Cytokine signaling cascades that influence tropoelastin transcription. Cytokines and signaling pathway intermediates highlighted in red act to suppress tropoelastin transcription. Cytokines and signaling pathway intermediates highlighted in green act to promote tropoelastin transcription. RTK, receptor tyrosine kinases.
Acknowledgments
This work was supported by the National Institutes of Health Grant HL095067 and National Science Foundation-EPSCoR program grant EPS-0903795. The authors thank Dr.
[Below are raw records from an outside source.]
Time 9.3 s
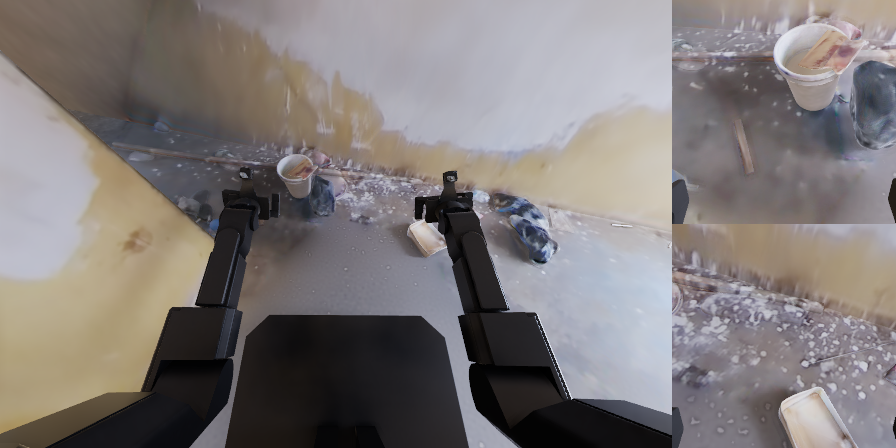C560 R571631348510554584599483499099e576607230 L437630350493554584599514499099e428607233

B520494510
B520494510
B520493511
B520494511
Jeremy Barth for his critical reading of the manuscript.
Abstract
Underlying the dynamic regulation of tropoelastin expression and elastin formation in development and disease are transcriptional and post-transcriptional mechanisms that have been the focus of much research. Of particular importance is the cytokine–governed elastin regulatory axis in which the pro-elastogenic activities of transforming growth factor β-1 (TGFβ1) and insulin-like growth factor-I (IGF-I) are opposed by anti-elastogenic activities of basic fibroblast growth factor (bFGF/FGF-2), heparin-binding epidermal growth factor-like growth factor (HB-EGF), EGF, PDGF-BB, TGFα, tumor necrosis factor-alpha (TNF-α), interleukin (IL)-1β and noncanonical TGFβ1 signaling. A key mechanistic feature of the regulatory axis is that cytokines influence elastin formation through effects on the cell cycle involving control of cyclin–cyclin dependent kinase complexes and activation of the Ras/MEK/ERK signaling pathway. In this article we provide an overview of the major cytokines/growth factors that modulate elastogenesis and describe the underlying molecular mechanisms for their action on elastin production.